You must meet the following FHA requirements to get a HECM:

  • Be 62 or older. If you have a spouse who’s under 62, you can still qualify, but they won’t be listed on the loan (and their age might affect the amount you’re eligible to receive). 

  • Live in the home as your primary residence. 

  • Have no delinquent federal debts.

  • Own your home outright (without a mortgage) or have a low mortgage balance. 

  • Attend a mandatory counseling session with a HECM counselor approved by the Department of Housing and Urban Development.

  • Meet all FHA property standards.

  • Continue paying all property taxes, homeowners insurance and other household maintenance costs as long as you live in the home.

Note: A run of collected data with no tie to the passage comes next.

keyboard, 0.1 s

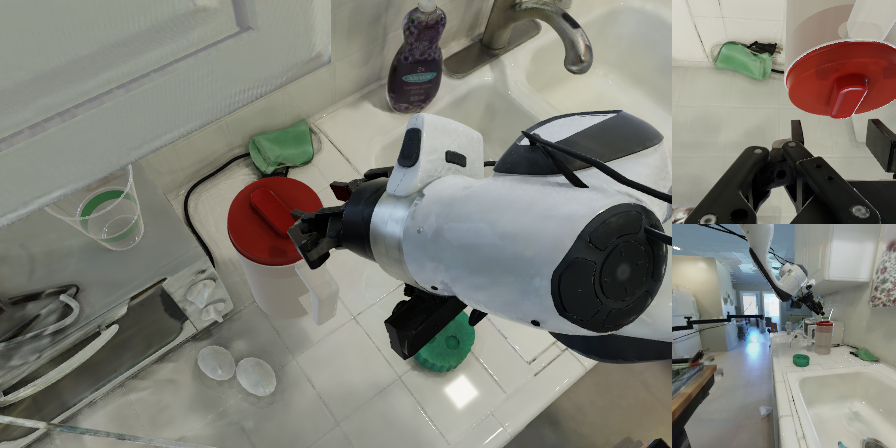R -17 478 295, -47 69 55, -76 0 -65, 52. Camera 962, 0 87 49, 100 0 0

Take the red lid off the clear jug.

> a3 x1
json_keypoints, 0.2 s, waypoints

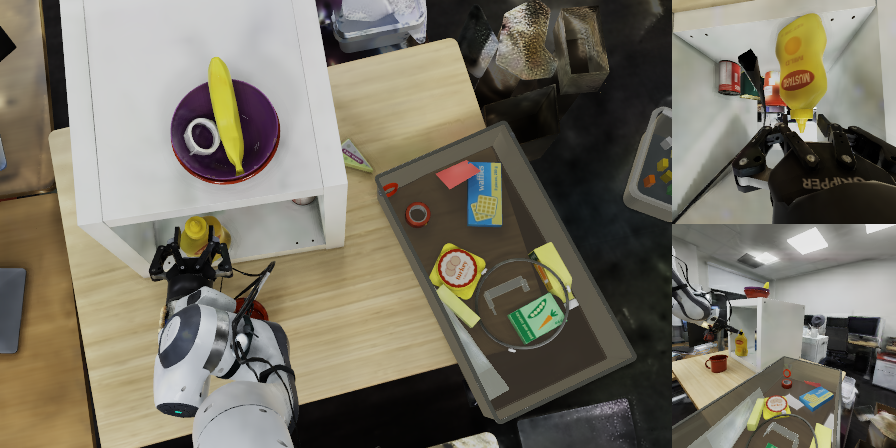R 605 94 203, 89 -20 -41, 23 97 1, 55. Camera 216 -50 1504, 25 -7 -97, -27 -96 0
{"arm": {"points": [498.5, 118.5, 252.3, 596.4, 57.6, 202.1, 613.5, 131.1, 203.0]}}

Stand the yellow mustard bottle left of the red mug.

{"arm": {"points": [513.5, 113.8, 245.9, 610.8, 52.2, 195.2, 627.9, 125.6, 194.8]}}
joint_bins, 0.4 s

Getting cash from a reverse mortgage

The FHA’s HECM maximum borrowing limit for 2025 is $1,209,750. However, the amount you can qualify to borrow depends on your age, home value and interest rate.

You can choose how you want to receive your loan payments. The FHA offers two reverse loan types: an adjustable-rate mortgage (ARM) and a fixed-rate mortgage.

With an ARM, you can receive fixed payments every month, or open a line of credit that you can draw from as needed. If you need help paying your regular bills, you’ll likely want the fixed monthly payments. If you have larger expenses you need to pay off (such as a series of home repairs), a line of credit may be more useful.

With a fixed-rate reverse mortgage, you’ll get a one-time lump sum after you close on your loan. This means you’ll be responsible for paying interest and fees on the entire amount at once, which can make it a more expensive option. This might be a fit for your financial situation if you have one large expense to pay for (like a medical bill).